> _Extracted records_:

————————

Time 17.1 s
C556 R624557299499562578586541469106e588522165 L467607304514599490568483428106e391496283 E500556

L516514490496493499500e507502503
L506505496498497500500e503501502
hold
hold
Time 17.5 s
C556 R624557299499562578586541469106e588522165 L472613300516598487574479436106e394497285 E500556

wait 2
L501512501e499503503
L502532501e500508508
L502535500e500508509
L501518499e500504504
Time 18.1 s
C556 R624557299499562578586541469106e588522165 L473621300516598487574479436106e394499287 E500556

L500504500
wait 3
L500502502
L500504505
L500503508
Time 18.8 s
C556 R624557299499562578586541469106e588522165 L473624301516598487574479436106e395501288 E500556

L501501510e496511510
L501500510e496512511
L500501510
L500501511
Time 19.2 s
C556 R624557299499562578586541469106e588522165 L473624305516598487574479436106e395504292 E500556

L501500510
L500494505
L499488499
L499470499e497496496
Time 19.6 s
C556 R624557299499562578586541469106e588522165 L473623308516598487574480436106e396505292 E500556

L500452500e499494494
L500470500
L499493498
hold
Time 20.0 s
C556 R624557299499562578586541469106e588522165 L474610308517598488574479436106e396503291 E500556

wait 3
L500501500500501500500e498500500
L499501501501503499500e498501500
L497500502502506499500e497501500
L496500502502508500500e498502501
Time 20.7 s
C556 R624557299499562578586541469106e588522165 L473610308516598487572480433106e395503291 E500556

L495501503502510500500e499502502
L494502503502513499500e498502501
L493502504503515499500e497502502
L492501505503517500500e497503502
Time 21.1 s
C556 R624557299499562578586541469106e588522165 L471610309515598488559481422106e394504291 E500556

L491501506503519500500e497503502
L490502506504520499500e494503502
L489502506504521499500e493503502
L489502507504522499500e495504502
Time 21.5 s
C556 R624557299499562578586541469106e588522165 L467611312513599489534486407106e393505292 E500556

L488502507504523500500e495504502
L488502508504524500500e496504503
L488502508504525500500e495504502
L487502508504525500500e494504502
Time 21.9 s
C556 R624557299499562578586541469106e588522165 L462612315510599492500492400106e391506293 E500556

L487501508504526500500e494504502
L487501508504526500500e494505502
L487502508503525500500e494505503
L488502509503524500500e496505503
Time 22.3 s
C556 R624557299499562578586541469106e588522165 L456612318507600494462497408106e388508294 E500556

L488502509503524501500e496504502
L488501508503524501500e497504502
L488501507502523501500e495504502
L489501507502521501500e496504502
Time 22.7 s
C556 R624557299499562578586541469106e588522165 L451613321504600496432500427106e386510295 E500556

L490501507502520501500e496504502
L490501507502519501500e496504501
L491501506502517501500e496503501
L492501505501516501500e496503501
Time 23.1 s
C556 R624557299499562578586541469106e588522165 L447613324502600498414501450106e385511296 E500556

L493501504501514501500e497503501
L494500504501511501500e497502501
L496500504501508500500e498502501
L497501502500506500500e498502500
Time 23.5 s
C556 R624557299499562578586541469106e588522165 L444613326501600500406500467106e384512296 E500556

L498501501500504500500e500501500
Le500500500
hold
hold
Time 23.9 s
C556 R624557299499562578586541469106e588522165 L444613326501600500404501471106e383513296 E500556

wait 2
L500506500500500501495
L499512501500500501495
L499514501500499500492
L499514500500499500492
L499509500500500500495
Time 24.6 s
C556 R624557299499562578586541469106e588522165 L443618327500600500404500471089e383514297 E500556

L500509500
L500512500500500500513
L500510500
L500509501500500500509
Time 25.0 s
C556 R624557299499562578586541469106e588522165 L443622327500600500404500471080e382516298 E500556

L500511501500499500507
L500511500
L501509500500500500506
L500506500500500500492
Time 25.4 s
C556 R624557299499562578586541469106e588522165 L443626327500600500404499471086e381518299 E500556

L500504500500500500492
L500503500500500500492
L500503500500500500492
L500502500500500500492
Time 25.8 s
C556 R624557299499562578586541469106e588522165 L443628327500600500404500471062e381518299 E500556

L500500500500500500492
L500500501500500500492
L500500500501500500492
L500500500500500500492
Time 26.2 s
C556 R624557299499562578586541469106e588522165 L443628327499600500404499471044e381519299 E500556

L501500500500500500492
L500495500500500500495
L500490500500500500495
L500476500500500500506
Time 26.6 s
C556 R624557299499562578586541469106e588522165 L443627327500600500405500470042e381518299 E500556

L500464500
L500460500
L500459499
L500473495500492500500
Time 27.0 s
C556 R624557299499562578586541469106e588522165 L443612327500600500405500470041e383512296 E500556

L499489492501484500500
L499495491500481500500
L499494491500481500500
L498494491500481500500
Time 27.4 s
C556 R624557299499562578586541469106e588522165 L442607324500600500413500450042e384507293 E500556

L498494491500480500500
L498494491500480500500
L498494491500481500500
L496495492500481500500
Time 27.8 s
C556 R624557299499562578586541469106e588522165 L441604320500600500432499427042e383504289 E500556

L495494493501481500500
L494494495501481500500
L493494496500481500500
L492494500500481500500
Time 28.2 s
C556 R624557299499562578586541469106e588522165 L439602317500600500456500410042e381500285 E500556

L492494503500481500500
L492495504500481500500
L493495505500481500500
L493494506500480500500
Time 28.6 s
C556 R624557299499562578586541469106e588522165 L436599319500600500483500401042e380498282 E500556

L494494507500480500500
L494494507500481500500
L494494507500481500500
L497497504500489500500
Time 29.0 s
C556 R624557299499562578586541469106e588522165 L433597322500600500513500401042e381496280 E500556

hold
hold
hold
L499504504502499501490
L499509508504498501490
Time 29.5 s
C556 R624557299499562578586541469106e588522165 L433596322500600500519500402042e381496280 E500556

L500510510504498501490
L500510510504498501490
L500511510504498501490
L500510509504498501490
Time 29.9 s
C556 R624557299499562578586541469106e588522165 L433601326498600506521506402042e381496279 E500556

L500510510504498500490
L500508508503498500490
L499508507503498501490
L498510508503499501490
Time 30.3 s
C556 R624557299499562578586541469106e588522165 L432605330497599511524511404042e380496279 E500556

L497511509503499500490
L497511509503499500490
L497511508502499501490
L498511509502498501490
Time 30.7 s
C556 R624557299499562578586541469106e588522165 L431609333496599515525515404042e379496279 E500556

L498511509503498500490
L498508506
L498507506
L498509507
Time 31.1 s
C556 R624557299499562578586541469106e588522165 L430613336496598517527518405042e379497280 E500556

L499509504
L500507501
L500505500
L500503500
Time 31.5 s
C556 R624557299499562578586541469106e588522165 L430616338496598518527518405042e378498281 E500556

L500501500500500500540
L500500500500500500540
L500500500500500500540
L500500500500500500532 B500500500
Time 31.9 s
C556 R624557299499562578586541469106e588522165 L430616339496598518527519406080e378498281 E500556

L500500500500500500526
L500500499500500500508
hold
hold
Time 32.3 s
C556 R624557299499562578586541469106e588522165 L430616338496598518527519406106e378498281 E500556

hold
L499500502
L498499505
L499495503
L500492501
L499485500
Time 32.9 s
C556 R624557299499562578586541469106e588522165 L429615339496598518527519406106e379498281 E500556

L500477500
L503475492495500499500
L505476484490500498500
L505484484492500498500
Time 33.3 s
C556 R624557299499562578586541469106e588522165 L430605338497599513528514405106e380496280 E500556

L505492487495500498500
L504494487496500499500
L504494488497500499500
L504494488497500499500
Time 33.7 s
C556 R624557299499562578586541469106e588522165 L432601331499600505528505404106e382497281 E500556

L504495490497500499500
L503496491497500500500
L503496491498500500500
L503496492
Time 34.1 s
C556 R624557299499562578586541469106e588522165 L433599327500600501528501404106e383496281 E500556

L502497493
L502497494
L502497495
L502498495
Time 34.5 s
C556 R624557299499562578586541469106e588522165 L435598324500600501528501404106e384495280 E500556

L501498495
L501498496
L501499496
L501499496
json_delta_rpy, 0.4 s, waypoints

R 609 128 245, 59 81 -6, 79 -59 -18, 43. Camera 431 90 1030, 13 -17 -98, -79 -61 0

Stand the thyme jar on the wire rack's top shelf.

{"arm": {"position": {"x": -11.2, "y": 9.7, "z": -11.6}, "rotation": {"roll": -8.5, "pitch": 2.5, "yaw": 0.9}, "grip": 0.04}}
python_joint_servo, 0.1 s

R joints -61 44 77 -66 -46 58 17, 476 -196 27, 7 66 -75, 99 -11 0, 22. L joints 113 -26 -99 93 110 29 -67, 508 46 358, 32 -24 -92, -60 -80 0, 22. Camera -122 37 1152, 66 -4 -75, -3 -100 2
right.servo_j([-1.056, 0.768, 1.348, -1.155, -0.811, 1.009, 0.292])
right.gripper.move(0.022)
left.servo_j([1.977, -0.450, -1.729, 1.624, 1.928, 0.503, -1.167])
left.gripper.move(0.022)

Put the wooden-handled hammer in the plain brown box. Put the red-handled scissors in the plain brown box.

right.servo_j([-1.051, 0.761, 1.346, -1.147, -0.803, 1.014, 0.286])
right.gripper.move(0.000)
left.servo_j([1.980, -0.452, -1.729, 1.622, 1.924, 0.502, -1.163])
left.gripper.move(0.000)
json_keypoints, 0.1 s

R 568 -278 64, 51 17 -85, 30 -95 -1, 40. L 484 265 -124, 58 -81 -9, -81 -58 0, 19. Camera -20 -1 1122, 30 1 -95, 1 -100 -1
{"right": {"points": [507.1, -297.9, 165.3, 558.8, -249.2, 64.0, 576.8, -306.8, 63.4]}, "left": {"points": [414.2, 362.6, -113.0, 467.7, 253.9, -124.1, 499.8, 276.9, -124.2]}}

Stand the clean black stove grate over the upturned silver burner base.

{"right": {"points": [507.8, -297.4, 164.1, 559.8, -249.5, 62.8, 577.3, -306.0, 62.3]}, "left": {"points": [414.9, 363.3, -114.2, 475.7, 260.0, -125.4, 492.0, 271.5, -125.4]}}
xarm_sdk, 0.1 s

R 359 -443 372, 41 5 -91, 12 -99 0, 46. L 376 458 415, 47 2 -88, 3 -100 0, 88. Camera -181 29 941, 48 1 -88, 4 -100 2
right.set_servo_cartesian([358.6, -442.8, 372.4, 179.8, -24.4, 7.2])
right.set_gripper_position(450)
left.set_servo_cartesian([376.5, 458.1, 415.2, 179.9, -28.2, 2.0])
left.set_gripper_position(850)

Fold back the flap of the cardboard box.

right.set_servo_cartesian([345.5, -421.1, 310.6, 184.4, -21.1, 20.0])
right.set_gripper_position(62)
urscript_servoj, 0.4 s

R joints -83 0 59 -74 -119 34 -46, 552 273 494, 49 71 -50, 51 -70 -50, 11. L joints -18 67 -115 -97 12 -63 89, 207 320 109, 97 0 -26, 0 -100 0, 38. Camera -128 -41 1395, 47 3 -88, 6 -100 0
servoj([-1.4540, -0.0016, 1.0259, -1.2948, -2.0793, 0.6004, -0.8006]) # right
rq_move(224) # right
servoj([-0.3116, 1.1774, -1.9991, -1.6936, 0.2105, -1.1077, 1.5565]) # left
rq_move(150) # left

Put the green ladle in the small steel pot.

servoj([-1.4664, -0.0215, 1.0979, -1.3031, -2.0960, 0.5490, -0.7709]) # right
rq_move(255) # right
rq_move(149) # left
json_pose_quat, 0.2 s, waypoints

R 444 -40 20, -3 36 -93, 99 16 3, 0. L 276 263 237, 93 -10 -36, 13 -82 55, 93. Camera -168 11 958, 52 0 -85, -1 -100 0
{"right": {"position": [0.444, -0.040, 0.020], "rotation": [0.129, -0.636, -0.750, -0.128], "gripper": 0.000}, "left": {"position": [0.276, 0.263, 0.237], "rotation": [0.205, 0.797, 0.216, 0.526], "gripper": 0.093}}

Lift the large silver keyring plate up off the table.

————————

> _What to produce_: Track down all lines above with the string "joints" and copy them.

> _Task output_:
R joints -61 44 77 -66 -46 58 17, 476 -196 27, 7 66 -75, 99 -11 0, 22. L joints 113 -26 -99 93 110 29 -67, 508 46 358, 32 -24 -92, -60 -80 0, 22. Camera -122 37 1152, 66 -4 -75, -3 -100 2
R joints -83 0 59 -74 -119 34 -46, 552 273 494, 49 71 -50, 51 -70 -50, 11. L joints -18 67 -115 -97 12 -63 89, 207 320 109, 97 0 -26, 0 -100 0, 38. Camera -128 -41 1395, 47 3 -88, 6 -100 0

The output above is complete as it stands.